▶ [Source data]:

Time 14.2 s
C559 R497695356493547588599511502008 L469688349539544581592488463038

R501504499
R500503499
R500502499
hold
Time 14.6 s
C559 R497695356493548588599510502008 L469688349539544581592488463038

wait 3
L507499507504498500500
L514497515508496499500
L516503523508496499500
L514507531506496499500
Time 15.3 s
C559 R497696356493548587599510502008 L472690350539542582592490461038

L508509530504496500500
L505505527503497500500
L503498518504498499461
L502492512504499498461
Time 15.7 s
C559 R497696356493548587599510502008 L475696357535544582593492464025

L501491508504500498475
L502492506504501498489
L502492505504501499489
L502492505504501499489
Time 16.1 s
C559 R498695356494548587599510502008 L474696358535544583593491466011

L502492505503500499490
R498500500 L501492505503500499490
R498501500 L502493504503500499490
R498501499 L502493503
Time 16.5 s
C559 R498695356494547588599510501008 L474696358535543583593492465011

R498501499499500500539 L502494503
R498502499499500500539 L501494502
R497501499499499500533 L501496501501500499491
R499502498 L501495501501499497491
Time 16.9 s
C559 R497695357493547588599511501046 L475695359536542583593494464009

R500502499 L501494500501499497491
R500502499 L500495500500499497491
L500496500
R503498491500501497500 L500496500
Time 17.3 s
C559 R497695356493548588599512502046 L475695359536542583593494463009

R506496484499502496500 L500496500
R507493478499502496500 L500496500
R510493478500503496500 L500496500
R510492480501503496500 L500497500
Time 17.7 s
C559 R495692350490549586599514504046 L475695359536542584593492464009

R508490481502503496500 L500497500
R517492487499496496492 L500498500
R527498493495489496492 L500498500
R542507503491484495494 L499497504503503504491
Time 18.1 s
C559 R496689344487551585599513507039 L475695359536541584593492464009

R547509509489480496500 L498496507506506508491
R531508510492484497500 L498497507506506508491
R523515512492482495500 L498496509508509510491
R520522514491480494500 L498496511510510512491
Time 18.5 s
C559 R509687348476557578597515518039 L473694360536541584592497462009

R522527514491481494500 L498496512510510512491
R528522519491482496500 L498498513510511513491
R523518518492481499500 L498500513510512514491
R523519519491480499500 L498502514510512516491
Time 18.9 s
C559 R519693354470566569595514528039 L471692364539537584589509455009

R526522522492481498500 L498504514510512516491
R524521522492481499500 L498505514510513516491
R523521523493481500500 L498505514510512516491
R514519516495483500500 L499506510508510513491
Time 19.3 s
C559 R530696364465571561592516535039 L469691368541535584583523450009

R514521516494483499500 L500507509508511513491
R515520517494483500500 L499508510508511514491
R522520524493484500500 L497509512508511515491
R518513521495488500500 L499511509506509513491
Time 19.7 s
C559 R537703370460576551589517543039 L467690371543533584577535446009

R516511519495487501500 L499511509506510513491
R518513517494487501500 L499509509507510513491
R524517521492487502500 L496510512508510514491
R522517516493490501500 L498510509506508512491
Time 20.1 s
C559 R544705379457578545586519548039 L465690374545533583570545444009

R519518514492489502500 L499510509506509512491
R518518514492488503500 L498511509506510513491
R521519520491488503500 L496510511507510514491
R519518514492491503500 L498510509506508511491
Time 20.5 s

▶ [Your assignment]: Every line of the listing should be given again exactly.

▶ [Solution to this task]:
Time 14.2 s
C559 R497695356493547588599511502008 L469688349539544581592488463038

R501504499
R500503499
R500502499
hold
Time 14.6 s
C559 R497695356493548588599510502008 L469688349539544581592488463038

wait 3
L507499507504498500500
L514497515508496499500
L516503523508496499500
L514507531506496499500
Time 15.3 s
C559 R497696356493548587599510502008 L472690350539542582592490461038

L508509530504496500500
L505505527503497500500
L503498518504498499461
L502492512504499498461
Time 15.7 s
C559 R497696356493548587599510502008 L475696357535544582593492464025

L501491508504500498475
L502492506504501498489
L502492505504501499489
L502492505504501499489
Time 16.1 s
C559 R498695356494548587599510502008 L474696358535544583593491466011

L502492505503500499490
R498500500 L501492505503500499490
R498501500 L502493504503500499490
R498501499 L502493503
Time 16.5 s
C559 R498695356494547588599510501008 L474696358535543583593492465011

R498501499499500500539 L502494503
R498502499499500500539 L501494502
R497501499499499500533 L501496501501500499491
R499502498 L501495501501499497491
Time 16.9 s
C559 R497695357493547588599511501046 L475695359536542583593494464009

R500502499 L501494500501499497491
R500502499 L500495500500499497491
L500496500
R503498491500501497500 L500496500
Time 17.3 s
C559 R497695356493548588599512502046 L475695359536542583593494463009

R506496484499502496500 L500496500
R507493478499502496500 L500496500
R510493478500503496500 L500496500
R510492480501503496500 L500497500
Time 17.7 s
C559 R495692350490549586599514504046 L475695359536542584593492464009

R508490481502503496500 L500497500
R517492487499496496492 L500498500
R527498493495489496492 L500498500
R542507503491484495494 L499497504503503504491
Time 18.1 s
C559 R496689344487551585599513507039 L475695359536541584593492464009

R547509509489480496500 L498496507506506508491
R531508510492484497500 L498497507506506508491
R523515512492482495500 L498496509508509510491
R520522514491480494500 L498496511510510512491
Time 18.5 s
C559 R509687348476557578597515518039 L473694360536541584592497462009

R522527514491481494500 L498496512510510512491
R528522519491482496500 L498498513510511513491
R523518518492481499500 L498500513510512514491
R523519519491480499500 L498502514510512516491
Time 18.9 s
C559 R519693354470566569595514528039 L471692364539537584589509455009

R526522522492481498500 L498504514510512516491
R524521522492481499500 L498505514510513516491
R523521523493481500500 L498505514510512516491
R514519516495483500500 L499506510508510513491
Time 19.3 s
C559 R530696364465571561592516535039 L469691368541535584583523450009

R514521516494483499500 L500507509508511513491
R515520517494483500500 L499508510508511514491
R522520524493484500500 L497509512508511515491
R518513521495488500500 L499511509506509513491
Time 19.7 s
C559 R537703370460576551589517543039 L467690371543533584577535446009

R516511519495487501500 L499511509506510513491
R518513517494487501500 L499509509507510513491
R524517521492487502500 L496510512508510514491
R522517516493490501500 L498510509506508512491
Time 20.1 s
C559 R544705379457578545586519548039 L465690374545533583570545444009

R519518514492489502500 L499510509506509512491
R518518514492488503500 L498511509506510513491
R521519520491488503500 L496510511507510514491
R519518514492491503500 L498510509506508511491
Time 20.5 s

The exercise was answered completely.